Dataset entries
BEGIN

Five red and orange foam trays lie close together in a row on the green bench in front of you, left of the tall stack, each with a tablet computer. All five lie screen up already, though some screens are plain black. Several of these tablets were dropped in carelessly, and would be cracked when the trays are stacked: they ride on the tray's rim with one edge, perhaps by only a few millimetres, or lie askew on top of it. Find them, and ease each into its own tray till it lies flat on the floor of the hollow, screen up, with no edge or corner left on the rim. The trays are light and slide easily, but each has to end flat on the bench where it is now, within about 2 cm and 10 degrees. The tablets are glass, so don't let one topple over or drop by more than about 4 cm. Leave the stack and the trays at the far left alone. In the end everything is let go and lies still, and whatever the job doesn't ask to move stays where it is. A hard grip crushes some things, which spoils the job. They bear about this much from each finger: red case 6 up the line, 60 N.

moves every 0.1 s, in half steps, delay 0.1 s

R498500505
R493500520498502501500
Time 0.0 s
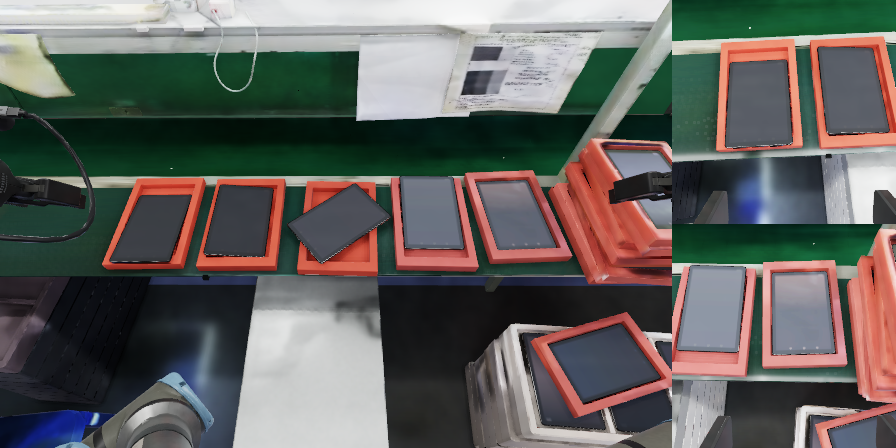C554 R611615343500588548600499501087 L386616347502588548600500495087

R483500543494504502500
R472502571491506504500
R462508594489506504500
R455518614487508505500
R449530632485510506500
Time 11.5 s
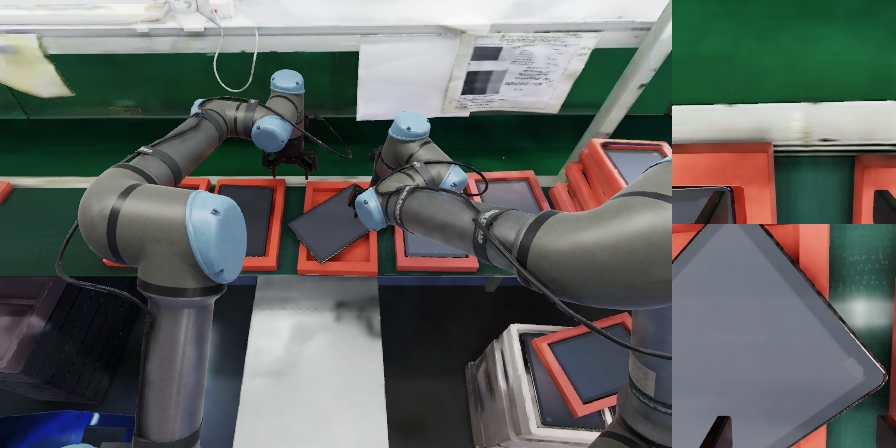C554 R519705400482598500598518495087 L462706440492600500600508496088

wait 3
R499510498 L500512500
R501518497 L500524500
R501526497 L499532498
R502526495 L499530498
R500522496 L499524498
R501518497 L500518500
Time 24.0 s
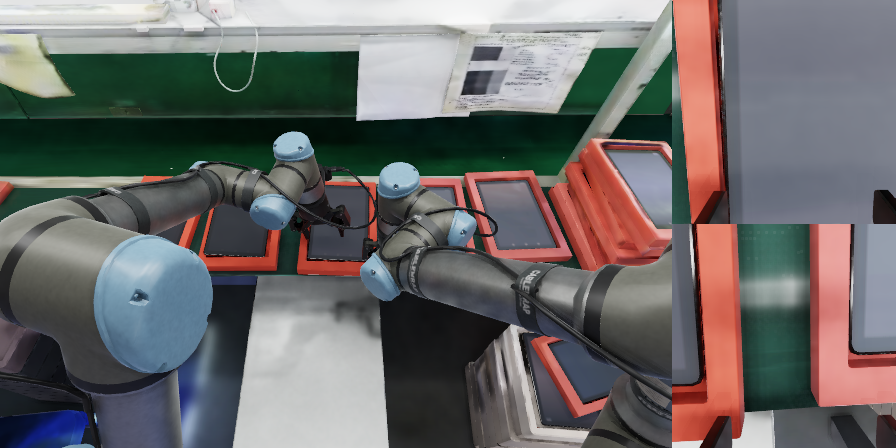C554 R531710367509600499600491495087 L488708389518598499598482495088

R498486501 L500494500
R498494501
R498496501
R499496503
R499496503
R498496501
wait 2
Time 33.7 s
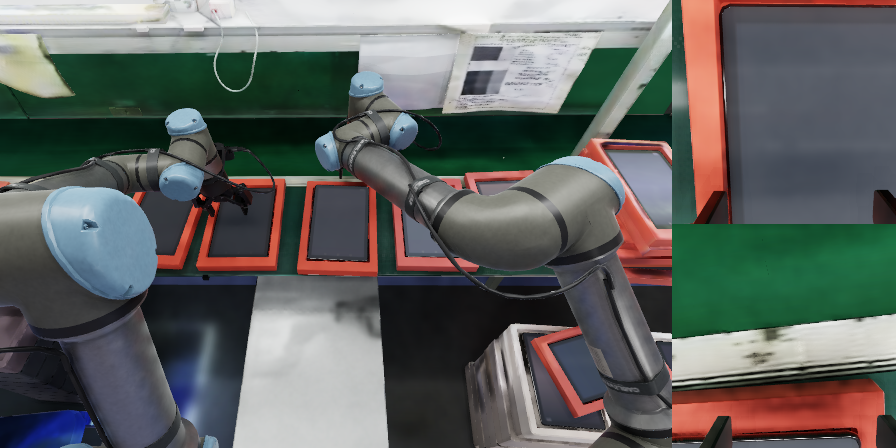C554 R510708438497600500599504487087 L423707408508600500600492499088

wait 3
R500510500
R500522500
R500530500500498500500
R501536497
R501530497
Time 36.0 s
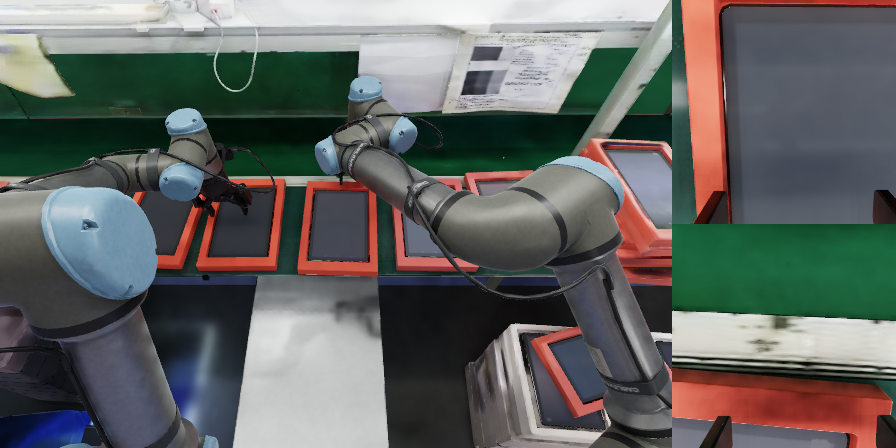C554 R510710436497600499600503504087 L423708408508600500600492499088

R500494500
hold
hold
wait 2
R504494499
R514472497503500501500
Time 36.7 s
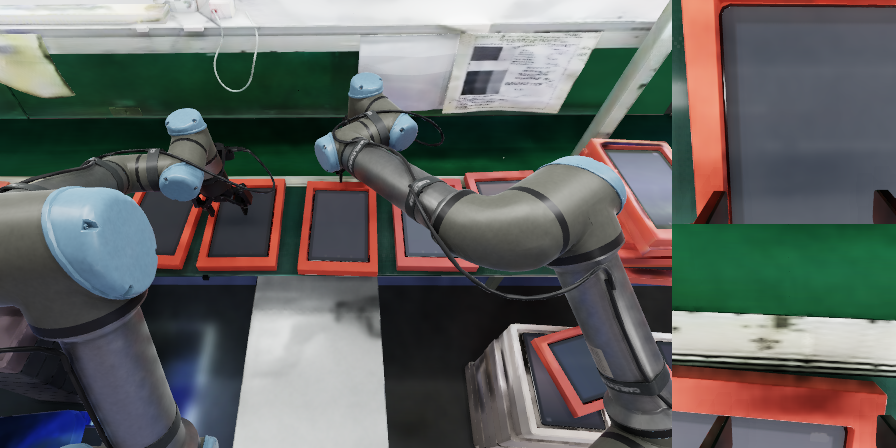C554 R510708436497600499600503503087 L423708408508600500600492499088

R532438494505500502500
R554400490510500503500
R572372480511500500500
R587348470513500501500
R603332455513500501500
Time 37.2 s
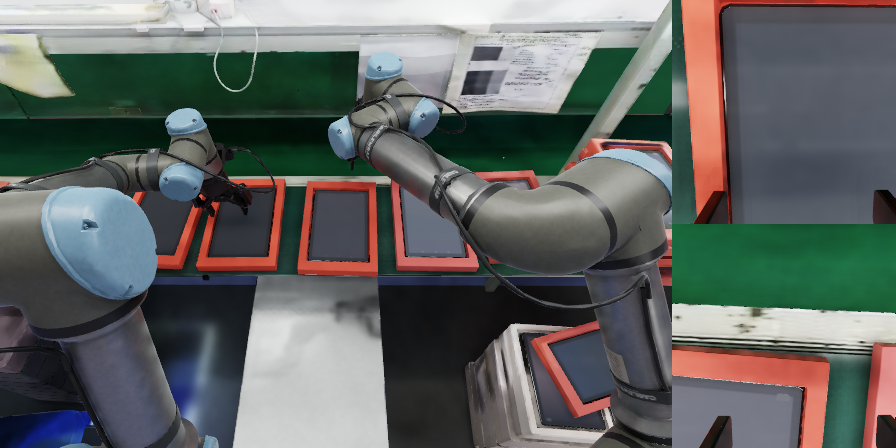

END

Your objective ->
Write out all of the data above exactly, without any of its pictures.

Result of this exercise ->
Five red and orange foam trays lie close together in a row on the green bench in front of you, left of the tall stack, each with a tablet computer. All five lie screen up already, though some screens are plain black. Several of these tablets were dropped in carelessly, and would be cracked when the trays are stacked: they ride on the tray's rim with one edge, perhaps by only a few millimetres, or lie askew on top of it. Find them, and ease each into its own tray till it lies flat on the floor of the hollow, screen up, with no edge or corner left on the rim. The trays are light and slide easily, but each has to end flat on the bench where it is now, within about 2 cm and 10 degrees. The tablets are glass, so don't let one topple over or drop by more than about 4 cm. Leave the stack and the trays at the far left alone. In the end everything is let go and lies still, and whatever the job doesn't ask to move stays where it is. A hard grip crushes some things, which spoils the job. They bear about this much from each finger: red case 6 up the line, 60 N.

moves every 0.1 s, in half steps, delay 0.1 s

R498500505
R493500520498502501500
Time 0.0 s
C554 R611615343500588548600499501087 L386616347502588548600500495087

R483500543494504502500
R472502571491506504500
R462508594489506504500
R455518614487508505500
R449530632485510506500
Time 11.5 s
C554 R519705400482598500598518495087 L462706440492600500600508496088

wait 3
R499510498 L500512500
R501518497 L500524500
R501526497 L499532498
R502526495 L499530498
R500522496 L499524498
R501518497 L500518500
Time 24.0 s
C554 R531710367509600499600491495087 L488708389518598499598482495088

R498486501 L500494500
R498494501
R498496501
R499496503
R499496503
R498496501
wait 2
Time 33.7 s
C554 R510708438497600500599504487087 L423707408508600500600492499088

wait 3
R500510500
R500522500
R500530500500498500500
R501536497
R501530497
Time 36.0 s
C554 R510710436497600499600503504087 L423708408508600500600492499088

R500494500
hold
hold
wait 2
R504494499
R514472497503500501500
Time 36.7 s
C554 R510708436497600499600503503087 L423708408508600500600492499088

R532438494505500502500
R554400490510500503500
R572372480511500500500
R587348470513500501500
R603332455513500501500
Time 37.2 s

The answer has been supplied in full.